The cyberattack on the popular software tool MoveIt has affected numerous companies, resulting in lawsuits over mishandling of data. This incident highlights how cyberattacks can impact entire supply chains, as even non-users of MoveIt have been drawn into the breaches due to their association with affected business partners.
Brett Callow, a threat analyst at cybersecurity company Emsisoft, acknowledges the complexity of the situation, stating that the downstream impact is difficult to predict, and organizations may be unsure if they have any exposure at this time.
Since Progress Software disclosed the vulnerability in MoveIt, over 200 companies have reported being affected by cyberattacks on the software. Hackers from the Cl0p ransomware group have claimed responsibility for the attacks and have shared data from some victims on their underground website.

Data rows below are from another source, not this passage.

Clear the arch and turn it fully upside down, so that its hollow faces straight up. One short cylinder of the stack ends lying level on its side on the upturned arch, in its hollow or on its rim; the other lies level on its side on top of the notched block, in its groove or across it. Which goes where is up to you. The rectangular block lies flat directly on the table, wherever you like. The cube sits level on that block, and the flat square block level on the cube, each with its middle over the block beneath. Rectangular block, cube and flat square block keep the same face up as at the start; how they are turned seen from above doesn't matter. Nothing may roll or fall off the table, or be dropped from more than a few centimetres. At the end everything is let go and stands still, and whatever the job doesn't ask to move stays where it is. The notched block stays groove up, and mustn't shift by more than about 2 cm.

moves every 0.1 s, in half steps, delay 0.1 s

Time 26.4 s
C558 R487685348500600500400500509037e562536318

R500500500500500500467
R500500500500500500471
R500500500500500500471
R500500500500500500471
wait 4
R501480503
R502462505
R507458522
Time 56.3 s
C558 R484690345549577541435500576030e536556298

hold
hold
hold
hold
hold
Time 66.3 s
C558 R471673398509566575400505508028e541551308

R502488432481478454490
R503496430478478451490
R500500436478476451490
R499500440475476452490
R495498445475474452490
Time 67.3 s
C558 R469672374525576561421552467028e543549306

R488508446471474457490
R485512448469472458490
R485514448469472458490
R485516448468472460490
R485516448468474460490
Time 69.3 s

Thirteen lawsuits have been filed against Progress, blaming the company for poor cybersecurity practices. Progress acted promptly by issuing a patch within 48 hours of discovering the initial vulnerability. However, they later discovered another flaw and issued additional patches. The company remains focused on supporting its customers and working with cybersecurity experts to resolve the issue.
The impact of the MoveIt hacks is significant, with companies like Shell, BBC, and various US government agencies falling victim to exposed personal information. According to Callow, the long-term consequences of such data breaches can be damaging for businesses and individuals alike. Leaked data can be exploited in future attacks, leading to legal repercussions for affected companies.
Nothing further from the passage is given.